Religion
- Affiliation: Hinduism
- District: Kannur
- Deity: Lord Shiva
- Festival: Pooyam Star in Meenam

Location
- Location: Kannur
- State: Kerala
- Country: India
- Interactive map of Sree Sundareswara Temple
- Coordinates: 11°44′46″N 75°29′31″E﻿ / ﻿11.74611°N 75.49194°E

Architecture
- Type: Kerala
- Creator: Sree Narayana Gurudevan
- Established: 1908
- Completed: 1916

Website
- http://sreesundareswara.com

= Sree Sundareswara Temple =

Hindu temple in Kerala, India

The Sree Sundareswara Temple is one of two prominent temples consecrated by Sree Narayana Guru Devan in Kannur District, the other being Sree Jagannaatha Temple, Thalassery. The temple is located in suburban Talap in the Kannur district of Kerala, India, which is approximately 2 km away from Kannur Railway Station, and 3 km from Kannur New Bus Stand, Thavakkara. The temple has Shiva, in the form of Sundareswara, as its main deity.

==History==

By the 19th century the members of the Thiyya community in Malabar had been far removed from their older spiritual practices originally based on ancient Buddhist traditions, and were indulging in worship of prakritik deities and tamasic practices like animal sacrifice. However, during the last part of British Raj, community members started gaining modern education, especially with the help of missionary run educational Institutions, resulting in a partial move away from tamasic spiritual practices.

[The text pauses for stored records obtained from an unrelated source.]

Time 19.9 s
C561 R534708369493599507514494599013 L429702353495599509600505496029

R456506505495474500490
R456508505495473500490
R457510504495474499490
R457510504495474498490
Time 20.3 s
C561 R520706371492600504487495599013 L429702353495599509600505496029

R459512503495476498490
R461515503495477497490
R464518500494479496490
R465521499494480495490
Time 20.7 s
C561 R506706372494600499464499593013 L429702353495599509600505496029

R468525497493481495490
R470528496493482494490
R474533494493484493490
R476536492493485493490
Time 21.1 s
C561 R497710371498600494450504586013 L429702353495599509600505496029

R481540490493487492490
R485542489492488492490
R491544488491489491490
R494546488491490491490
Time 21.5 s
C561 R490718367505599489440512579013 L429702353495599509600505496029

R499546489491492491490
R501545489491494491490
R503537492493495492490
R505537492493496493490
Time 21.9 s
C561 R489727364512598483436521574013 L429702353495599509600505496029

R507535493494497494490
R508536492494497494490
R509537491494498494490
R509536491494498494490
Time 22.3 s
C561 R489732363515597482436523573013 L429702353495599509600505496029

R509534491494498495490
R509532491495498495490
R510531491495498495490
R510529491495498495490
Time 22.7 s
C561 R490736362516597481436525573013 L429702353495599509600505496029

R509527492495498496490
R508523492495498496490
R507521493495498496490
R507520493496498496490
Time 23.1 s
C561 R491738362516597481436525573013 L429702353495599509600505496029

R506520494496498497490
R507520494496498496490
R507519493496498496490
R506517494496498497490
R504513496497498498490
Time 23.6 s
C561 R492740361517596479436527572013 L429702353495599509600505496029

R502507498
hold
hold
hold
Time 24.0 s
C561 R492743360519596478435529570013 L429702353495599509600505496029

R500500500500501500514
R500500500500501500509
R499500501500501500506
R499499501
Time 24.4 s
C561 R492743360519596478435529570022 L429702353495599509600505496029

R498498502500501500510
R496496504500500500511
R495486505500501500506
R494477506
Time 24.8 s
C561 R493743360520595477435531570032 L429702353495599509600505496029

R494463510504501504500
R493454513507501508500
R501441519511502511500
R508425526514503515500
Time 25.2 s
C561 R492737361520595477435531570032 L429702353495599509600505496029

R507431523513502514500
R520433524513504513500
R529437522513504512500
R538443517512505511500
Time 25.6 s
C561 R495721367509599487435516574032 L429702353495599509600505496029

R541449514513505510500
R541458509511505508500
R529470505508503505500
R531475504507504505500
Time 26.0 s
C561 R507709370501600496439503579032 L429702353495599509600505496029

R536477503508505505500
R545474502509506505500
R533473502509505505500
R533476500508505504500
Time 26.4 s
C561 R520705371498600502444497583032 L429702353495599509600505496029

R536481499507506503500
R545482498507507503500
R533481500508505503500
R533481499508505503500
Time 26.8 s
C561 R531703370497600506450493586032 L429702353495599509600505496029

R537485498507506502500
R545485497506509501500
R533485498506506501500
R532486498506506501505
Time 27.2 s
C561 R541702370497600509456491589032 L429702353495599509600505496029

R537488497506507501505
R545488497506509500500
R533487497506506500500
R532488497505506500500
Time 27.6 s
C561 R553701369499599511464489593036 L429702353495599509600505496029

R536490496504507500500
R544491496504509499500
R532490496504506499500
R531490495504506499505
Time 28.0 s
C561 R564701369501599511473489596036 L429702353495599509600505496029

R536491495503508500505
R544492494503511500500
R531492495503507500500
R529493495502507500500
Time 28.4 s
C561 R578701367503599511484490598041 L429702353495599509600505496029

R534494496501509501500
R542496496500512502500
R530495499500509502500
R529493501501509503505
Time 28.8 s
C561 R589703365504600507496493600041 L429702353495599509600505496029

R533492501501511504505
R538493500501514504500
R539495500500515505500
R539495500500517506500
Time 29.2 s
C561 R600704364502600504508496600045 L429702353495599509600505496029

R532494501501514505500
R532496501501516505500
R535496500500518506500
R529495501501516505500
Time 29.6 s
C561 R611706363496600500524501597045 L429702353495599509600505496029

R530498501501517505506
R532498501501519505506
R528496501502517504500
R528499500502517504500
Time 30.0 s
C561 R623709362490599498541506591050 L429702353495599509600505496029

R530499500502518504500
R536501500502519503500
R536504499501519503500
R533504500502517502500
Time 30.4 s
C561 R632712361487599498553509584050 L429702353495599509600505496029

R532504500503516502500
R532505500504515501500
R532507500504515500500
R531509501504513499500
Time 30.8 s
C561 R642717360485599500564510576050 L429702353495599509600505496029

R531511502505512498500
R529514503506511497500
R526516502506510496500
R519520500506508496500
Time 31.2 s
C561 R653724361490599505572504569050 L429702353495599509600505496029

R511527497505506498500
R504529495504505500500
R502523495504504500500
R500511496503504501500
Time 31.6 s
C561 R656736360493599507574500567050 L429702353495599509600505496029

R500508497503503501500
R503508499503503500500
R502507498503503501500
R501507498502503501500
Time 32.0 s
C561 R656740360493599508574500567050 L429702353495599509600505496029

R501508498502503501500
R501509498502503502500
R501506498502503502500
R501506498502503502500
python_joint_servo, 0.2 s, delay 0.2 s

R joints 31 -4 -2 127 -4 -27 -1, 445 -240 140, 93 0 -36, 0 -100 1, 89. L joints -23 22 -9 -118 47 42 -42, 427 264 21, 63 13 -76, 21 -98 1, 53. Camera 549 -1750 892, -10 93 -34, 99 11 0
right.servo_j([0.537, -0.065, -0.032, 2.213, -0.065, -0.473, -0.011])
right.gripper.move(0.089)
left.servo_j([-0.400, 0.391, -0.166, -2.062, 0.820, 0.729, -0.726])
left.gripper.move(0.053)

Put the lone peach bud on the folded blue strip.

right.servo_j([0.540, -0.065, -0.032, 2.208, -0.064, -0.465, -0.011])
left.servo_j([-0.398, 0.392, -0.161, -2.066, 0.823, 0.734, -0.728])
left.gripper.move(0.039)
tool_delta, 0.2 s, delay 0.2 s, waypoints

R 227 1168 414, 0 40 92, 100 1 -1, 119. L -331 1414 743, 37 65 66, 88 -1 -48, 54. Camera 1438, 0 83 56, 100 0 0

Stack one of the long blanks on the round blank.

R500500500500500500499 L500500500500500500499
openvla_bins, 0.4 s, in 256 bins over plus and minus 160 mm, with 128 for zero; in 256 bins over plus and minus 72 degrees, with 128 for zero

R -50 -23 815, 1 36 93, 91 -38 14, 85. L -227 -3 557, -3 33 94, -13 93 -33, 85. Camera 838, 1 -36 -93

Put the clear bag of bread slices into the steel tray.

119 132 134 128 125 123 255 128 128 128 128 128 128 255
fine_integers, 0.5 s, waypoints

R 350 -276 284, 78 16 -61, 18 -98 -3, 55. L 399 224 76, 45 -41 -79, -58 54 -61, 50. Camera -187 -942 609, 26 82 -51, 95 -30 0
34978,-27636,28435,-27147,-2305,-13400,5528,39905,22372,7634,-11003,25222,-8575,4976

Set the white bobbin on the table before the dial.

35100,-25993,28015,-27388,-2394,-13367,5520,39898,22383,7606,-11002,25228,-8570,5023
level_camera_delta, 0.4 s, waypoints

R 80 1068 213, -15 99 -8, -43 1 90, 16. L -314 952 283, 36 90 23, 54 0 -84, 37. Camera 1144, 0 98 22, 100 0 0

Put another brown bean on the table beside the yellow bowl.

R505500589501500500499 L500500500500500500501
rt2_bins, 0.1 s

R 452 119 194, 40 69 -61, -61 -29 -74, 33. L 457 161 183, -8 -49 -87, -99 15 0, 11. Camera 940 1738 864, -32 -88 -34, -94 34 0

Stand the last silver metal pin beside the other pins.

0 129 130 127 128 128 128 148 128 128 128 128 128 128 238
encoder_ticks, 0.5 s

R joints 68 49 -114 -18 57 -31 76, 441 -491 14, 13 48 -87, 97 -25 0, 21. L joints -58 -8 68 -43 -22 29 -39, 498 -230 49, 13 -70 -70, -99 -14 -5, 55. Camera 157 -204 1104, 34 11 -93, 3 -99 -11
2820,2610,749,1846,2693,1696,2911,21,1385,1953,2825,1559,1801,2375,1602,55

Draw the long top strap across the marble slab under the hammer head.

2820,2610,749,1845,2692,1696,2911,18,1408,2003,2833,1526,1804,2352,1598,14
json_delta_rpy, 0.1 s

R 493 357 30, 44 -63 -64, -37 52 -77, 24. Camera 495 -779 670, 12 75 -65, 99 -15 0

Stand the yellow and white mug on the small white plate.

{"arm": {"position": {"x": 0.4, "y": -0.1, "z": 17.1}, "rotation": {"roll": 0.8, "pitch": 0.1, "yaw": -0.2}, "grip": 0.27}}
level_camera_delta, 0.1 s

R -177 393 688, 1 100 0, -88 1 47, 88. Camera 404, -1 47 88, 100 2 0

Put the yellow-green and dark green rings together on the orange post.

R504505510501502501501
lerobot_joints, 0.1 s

One community member, Varathoor Kaniyil Kunhi Kannan, heard many stories regarding the spiritual activities of Guru Devan and decided to meet with him. After multiple days, he managed to travel to a house in "Anju Thengu" where Guru Devan was staying. The next day he was able to have a discussion with Guru Devan at Shivagiri. He asked Guru Devan to consecrate a temple in Malabar, like those he had done in South Kerala, for the spiritual uplifting of the Thiyya community in Kannur. Guru Devan asked him why such a temple was required, pointing out that a lot of community members were highly educated, socially prominent, and active in Arya Samaj and Vedanta Societies. Kannan convinced Guru Devan that, despite these, a large percentage of the population was still following tamasic rites. Finally, Guru Devan agreed to visit Kannur in the near future.

Kannan returned to Kannur and started working towards the goal of a new temple with other prominent community members like Madhavan Master, Choyi Butler, Manikkoth Govindan Bhagavathar, Karyan Govindan Gurukkal, Chamakkali Kannan, Poovadan Krishnan, Chandroth Ananthan Mesthri, and Oyatti Krishnan Vakil. They created an executive committee with Choyi Butler as President and Chamakkali Kannan as Secretary.

True to his promise, Guru Devan visited Kannur in 1907 and stayed at the home of Kottiyath Choyi. The matter of temple building was discussed again, and before Guru Devan left a committee was formed with Cheruvari Karunakaran Tahasildar as president and Chamakkali Kannan as secretary. In a meeting held on 16 February 1908, Sree Bhagaval Bhakti Pradeepa Yogam was formally established. This organization was renamed as Sree Bhakti Samvardhinini Yogam in 1913. In 1908, Guru Devan again visited Kannur on the invitation of Chamakkali Kannan and Kombra Kannan Master.

On his visit to see the proposed sites for the temple, Guru Devan approved of a proposed site in Talap. Later, during construction, remnants of an ancient temple was unearthed from this site. Despite financial problems, the temple was constructed and consecrated by Sree Narayana Guru Devan at a muhoortham between 3 AM and 3:20 AM on 11 April 1916, during the ascendancy of Pooyam (Pushya) star.

Subsequently, Guru Devan's statue was consecrated in 1938 along with the Dwajastambam (flag pole) and Deepastambam (lamp post). The Balikkappura (bali platform) was consecrated in 1939, Gajamandapam (elephant hall) in 1943 and the temple pond in 1946.

== Festival ==
The temple's main annual festival celebration of Arattu spans eight days and is held in the Malayalam month Meenam, starting from Pooyam Nakshatram. An Arattu procession begins from the temple at 4 PM on the last day of the festival, and Arattu is conducted at Payyambalam Beach. The government declares an official leave from 4 PM onward on this day.